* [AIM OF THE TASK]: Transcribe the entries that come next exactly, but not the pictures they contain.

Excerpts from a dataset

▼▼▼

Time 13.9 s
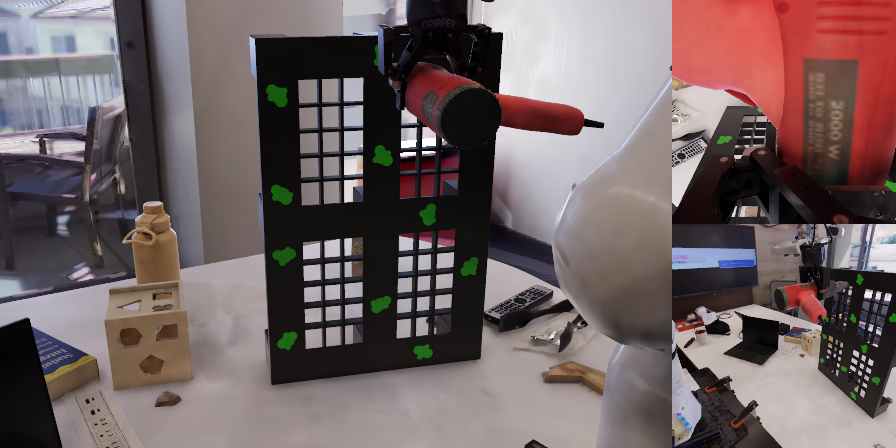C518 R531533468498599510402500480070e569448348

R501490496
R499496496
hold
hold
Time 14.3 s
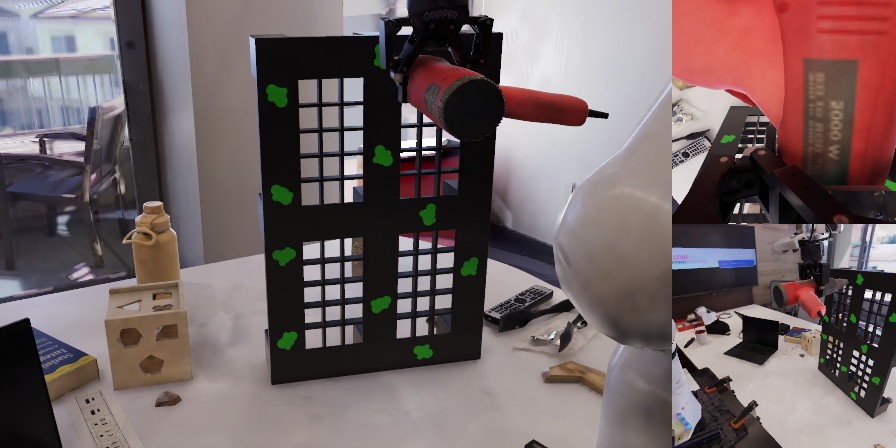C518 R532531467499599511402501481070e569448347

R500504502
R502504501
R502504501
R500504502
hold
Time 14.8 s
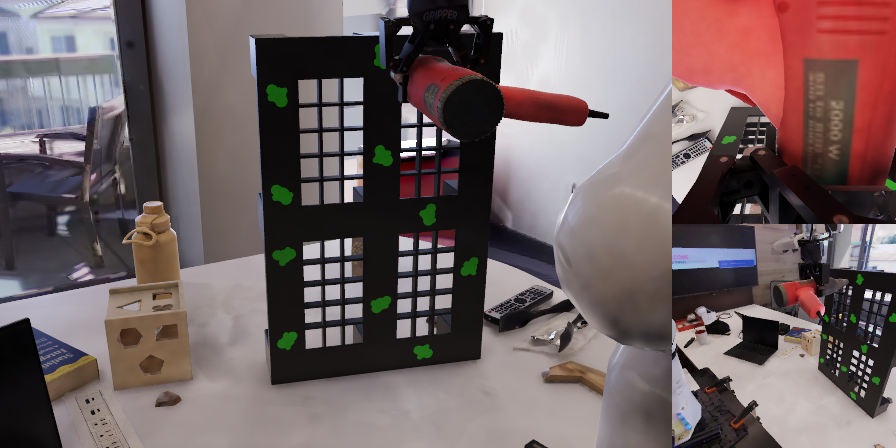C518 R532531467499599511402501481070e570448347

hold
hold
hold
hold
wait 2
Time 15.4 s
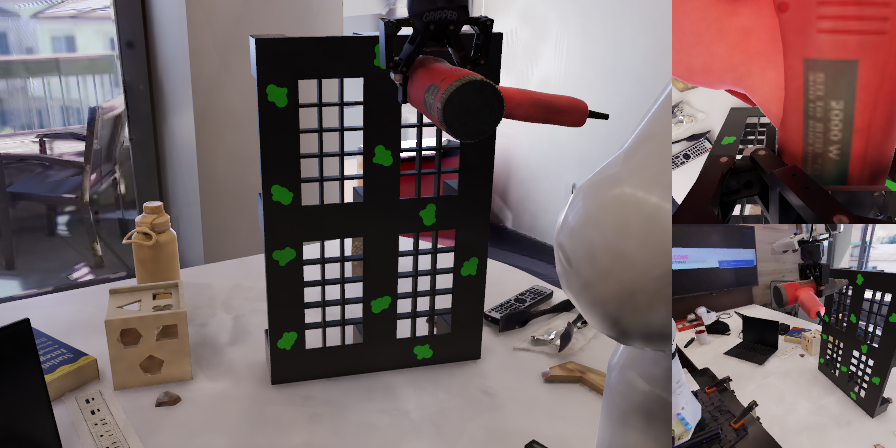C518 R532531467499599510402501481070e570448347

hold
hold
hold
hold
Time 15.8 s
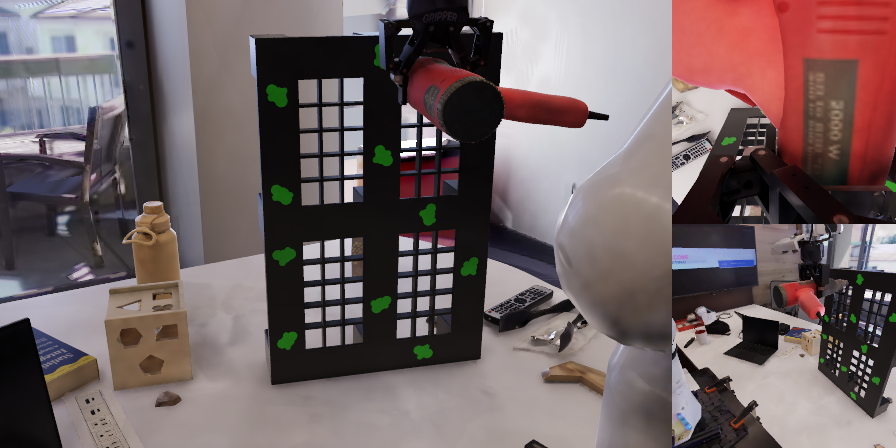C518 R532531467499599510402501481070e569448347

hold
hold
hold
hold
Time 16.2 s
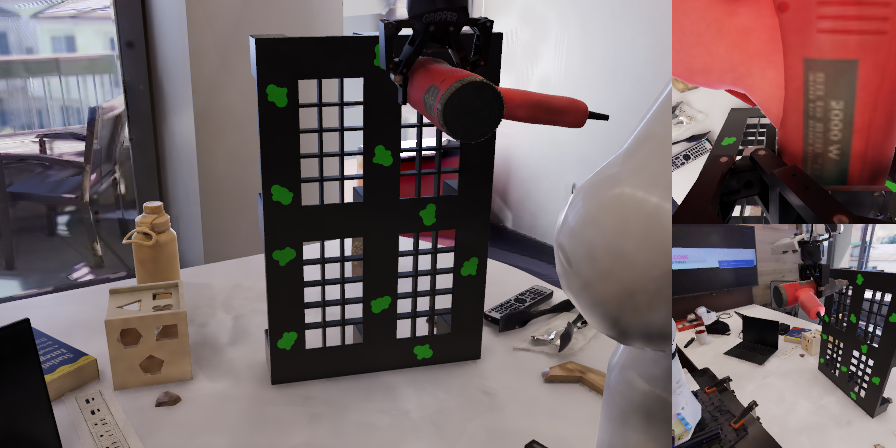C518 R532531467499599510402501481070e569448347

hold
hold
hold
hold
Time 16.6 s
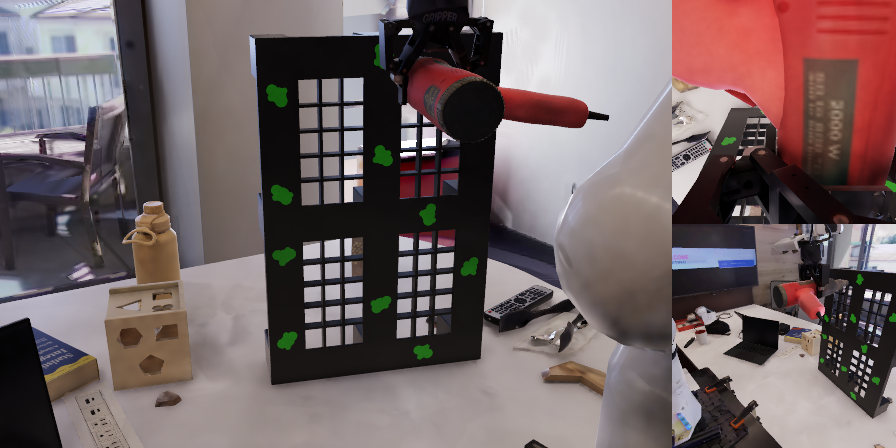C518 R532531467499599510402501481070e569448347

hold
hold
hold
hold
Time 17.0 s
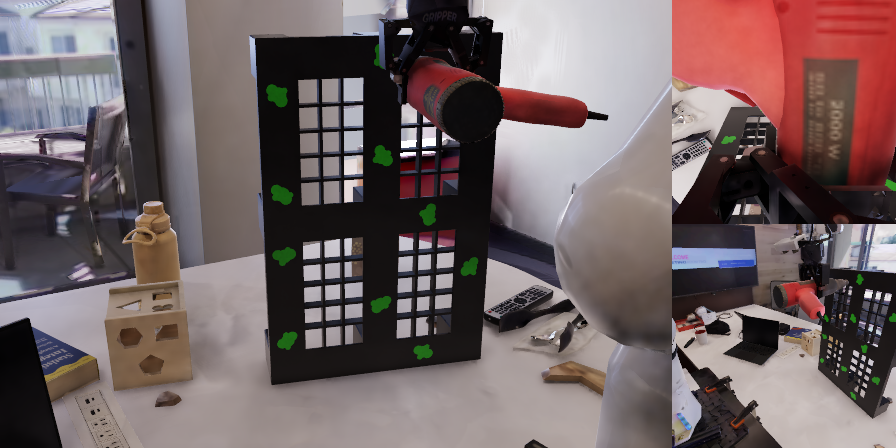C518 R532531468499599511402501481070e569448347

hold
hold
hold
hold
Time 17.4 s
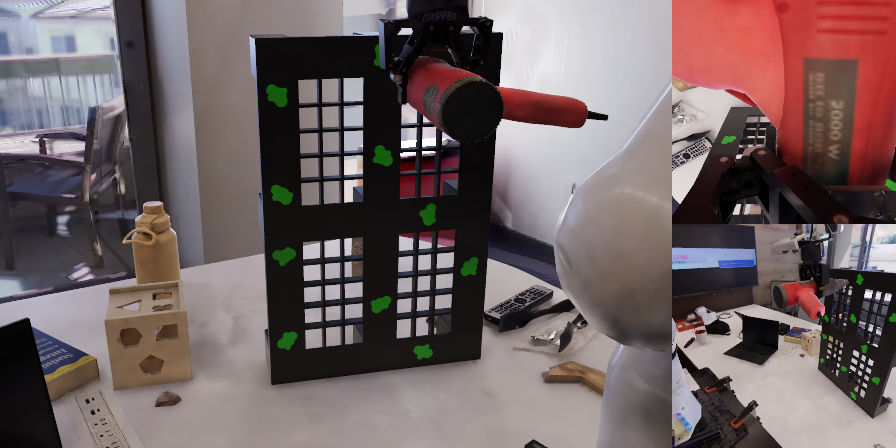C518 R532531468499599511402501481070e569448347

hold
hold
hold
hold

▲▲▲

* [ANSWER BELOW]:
Time 13.9 s
C518 R531533468498599510402500480070e569448348

R501490496
R499496496
hold
hold
Time 14.3 s
C518 R532531467499599511402501481070e569448347

R500504502
R502504501
R502504501
R500504502
hold
Time 14.8 s
C518 R532531467499599511402501481070e570448347

hold
hold
hold
hold
wait 2
Time 15.4 s
C518 R532531467499599510402501481070e570448347

hold
hold
hold
hold
Time 15.8 s
C518 R532531467499599510402501481070e569448347

hold
hold
hold
hold
Time 16.2 s
C518 R532531467499599510402501481070e569448347

hold
hold
hold
hold
Time 16.6 s
C518 R532531467499599510402501481070e569448347

hold
hold
hold
hold
Time 17.0 s
C518 R532531468499599511402501481070e569448347

hold
hold
hold
hold
Time 17.4 s
C518 R532531468499599511402501481070e569448347

hold
hold
hold
hold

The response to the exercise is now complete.